Pengamat pasar modal Reydi Octa menilai peningkatan free float menjadi 30% akan berdampak positif terhadap likuiditas dan kualitas perdagangan saham. Meski begitu, menurutnya, efek kebijakan tersebut belum tentu langsung terlihat pada pergerakan Indeks Harga Saham Gabungan (IHSG).

“Jika aturan ini diterapkan, saham besar yang selama ini mendorong laju IHSG berpotensi terkoreksi secara jangka pendek lantaran suplai terhadap saham perusahaan meningkat,” ujarnya, Jumat (10/10/2025).

: IHSG Hari Ini dan Rekomendasi Saham Pilihan Senin, 13 Oktober 2025

Reydi menambahkan, saham-saham berkapitalisasi kecil juga berpotensi terdampak karena tekanan jual dapat meningkat di tengah minimnya likuiditas.

“Bagi investor, ini positif untuk jangka panjang karena pasar makin sehat dan transparan, tapi jangka pendeknya bisa menekan harga saham kecil yang terpaksa melepas porsi kepemilikan di tengah likuiditas yang kecil,” kata Reydi.

: : Rencana Prabowo untuk Bali: jadi Pusat Keuangan Baru

Senada dengan itu, Direktur Panin Asset Management Rudiyanto menilai kebijakan peningkatan free float memang memberikan angin segar bagi pasar, namun harus diterapkan dengan hati-hati. Menurutnya, peningkatan jumlah pemegang saham baru bisa menimbulkan tekanan terhadap harga saham jika dilakukan di saat yang kurang tepat.

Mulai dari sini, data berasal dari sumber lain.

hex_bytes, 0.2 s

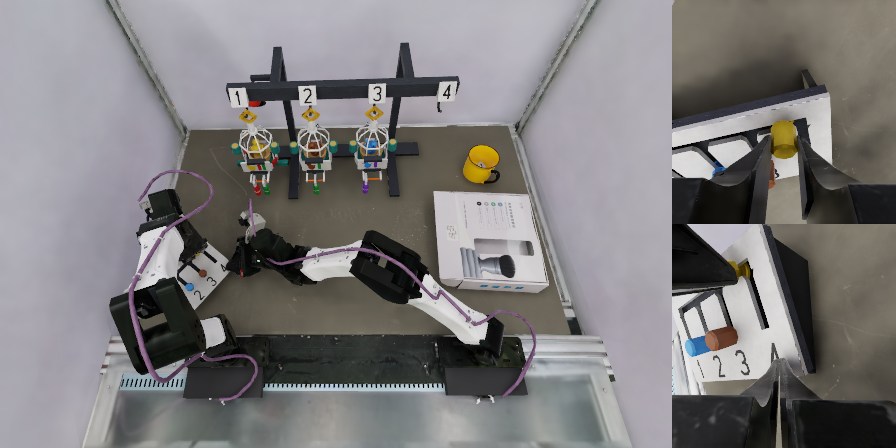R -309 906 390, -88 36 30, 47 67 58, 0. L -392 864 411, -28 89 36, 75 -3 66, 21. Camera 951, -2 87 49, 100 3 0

“Hanya saja peningkatan free float itu berarti pemegang saham pengendali menjual sahamnya ke publik. Nilai penjualan yang terlalu besar juga berpotensi menekan harga apabila timingnya tidak dilakukan dengan baik,” ujar Rudiyanto.

: : Jawaban Menkeu Purbaya Soal Kepastian Insentif Pajak Bagi Investor Saham

IHSG – TradingView

Ia menekankan, pelepasan saham baru ke publik perlu disertai momentum yang tepat dan penyesuaian harga agar minat investor tetap tinggi. Dalam jangka panjang, Rudiyanto menilai kebijakan ini akan memperkuat kepercayaan investor dan menciptakan harga saham yang lebih efisien.

“Semakin besar free float, maka bobot saham Indonesia dalam indeks acuan dunia juga akan semakin besar, sehingga berpotensi meningkatkan inflow dana asing,” tegasnya.

Selain itu, menurut Rudiyanto peningkatan porsi kepemilikan publik juga akan mempersempit ruang manipulasi harga saham dan menjadi katalis positif bagi pasar modal Indonesia untuk menarik kembali investor asing.

Sebelumnya, Komisi XI DPR RI meminta otoritas pasar modal untuk menaikkan batas minimum free float tiap emiten menjadi 30%, jauh lebih tinggi dari ketentuan saat ini yang hanya 7,5%.

Sebagai perbandingan, Bursa Efek Indonesia (BEI) saat ini menetapkan batas minimum free float sebesar 7,5%, lebih rendah dibandingkan sejumlah bursa global. London Stock Exchange, Filipina, dan Singapore Exchange (SGX) menetapkan batas minimal 10%, sementara Bursa Malaysia, Jepang, dan Hong Kong mencapai 25%.

Menanggapi hal tersebut, Otoritas Jasa Keuangan (OJK) menyatakan mendukung langkah DPR untuk memperluas kepemilikan publik di pasar modal.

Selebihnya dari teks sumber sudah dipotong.